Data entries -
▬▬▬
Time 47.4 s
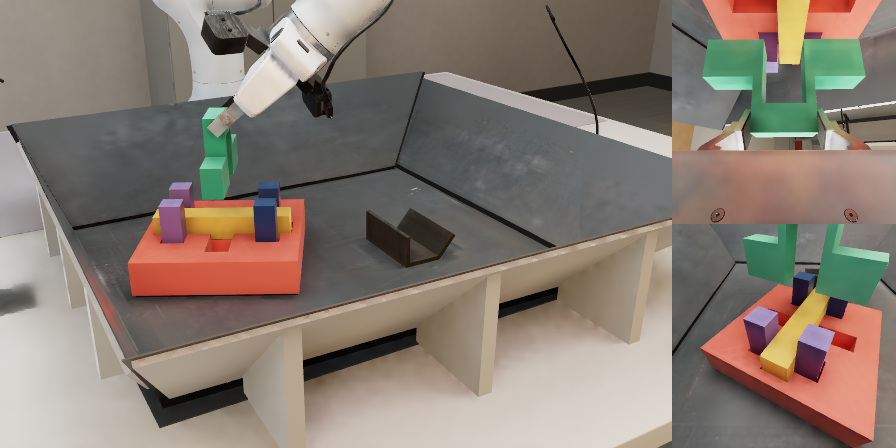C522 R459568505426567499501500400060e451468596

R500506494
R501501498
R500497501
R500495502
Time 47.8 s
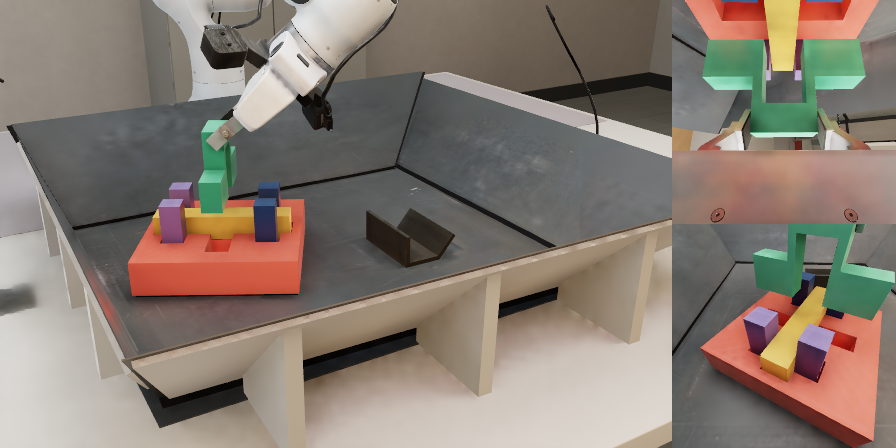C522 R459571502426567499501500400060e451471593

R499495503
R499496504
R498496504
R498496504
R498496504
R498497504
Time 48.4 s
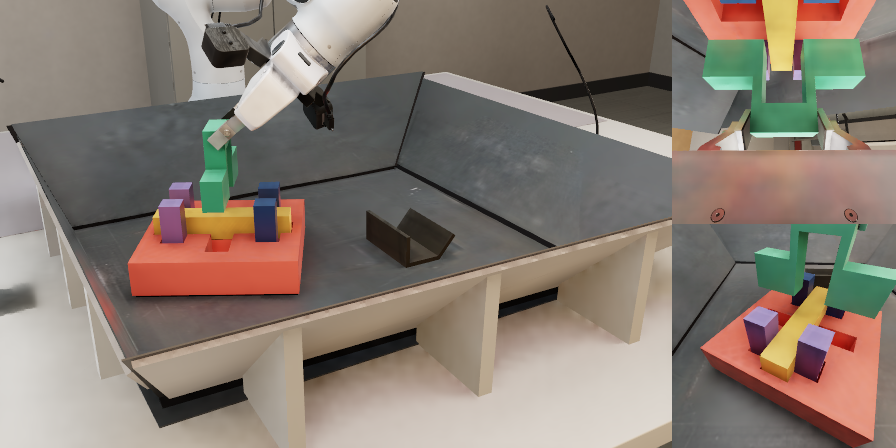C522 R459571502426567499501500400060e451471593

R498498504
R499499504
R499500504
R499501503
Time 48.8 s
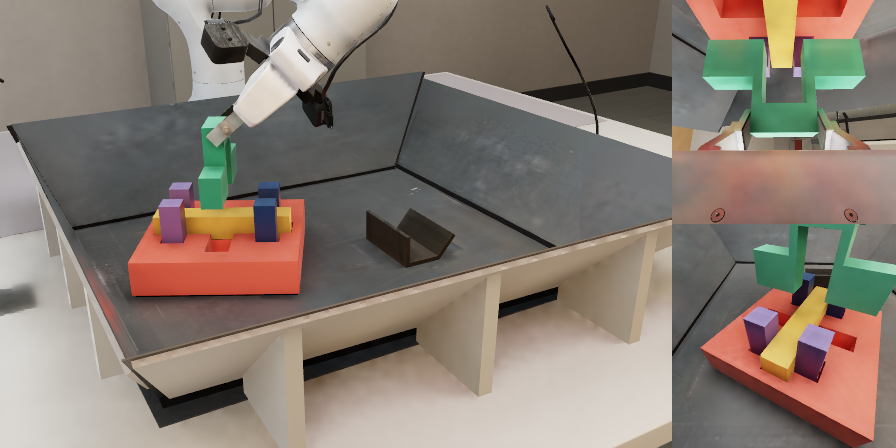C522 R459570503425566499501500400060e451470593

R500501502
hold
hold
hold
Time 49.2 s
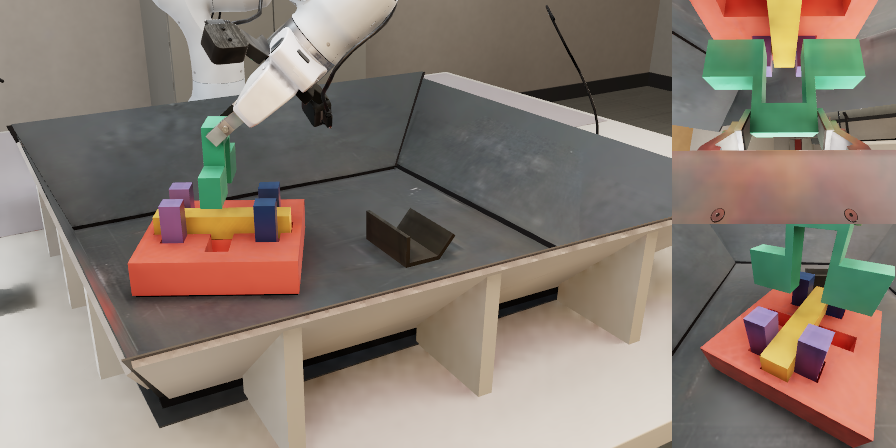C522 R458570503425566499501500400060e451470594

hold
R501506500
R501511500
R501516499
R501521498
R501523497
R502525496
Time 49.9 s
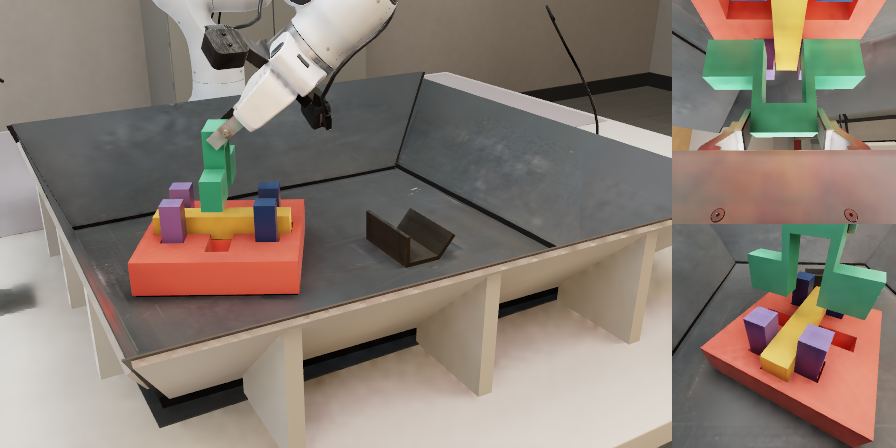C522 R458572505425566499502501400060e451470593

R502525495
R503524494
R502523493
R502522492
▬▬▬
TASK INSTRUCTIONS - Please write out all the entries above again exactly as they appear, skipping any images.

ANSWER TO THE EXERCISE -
Time 47.4 s
C522 R459568505426567499501500400060e451468596

R500506494
R501501498
R500497501
R500495502
Time 47.8 s
C522 R459571502426567499501500400060e451471593

R499495503
R499496504
R498496504
R498496504
R498496504
R498497504
Time 48.4 s
C522 R459571502426567499501500400060e451471593

R498498504
R499499504
R499500504
R499501503
Time 48.8 s
C522 R459570503425566499501500400060e451470593

R500501502
hold
hold
hold
Time 49.2 s
C522 R458570503425566499501500400060e451470594

hold
R501506500
R501511500
R501516499
R501521498
R501523497
R502525496
Time 49.9 s
C522 R458572505425566499502501400060e451470593

R502525495
R503524494
R502523493
R502522492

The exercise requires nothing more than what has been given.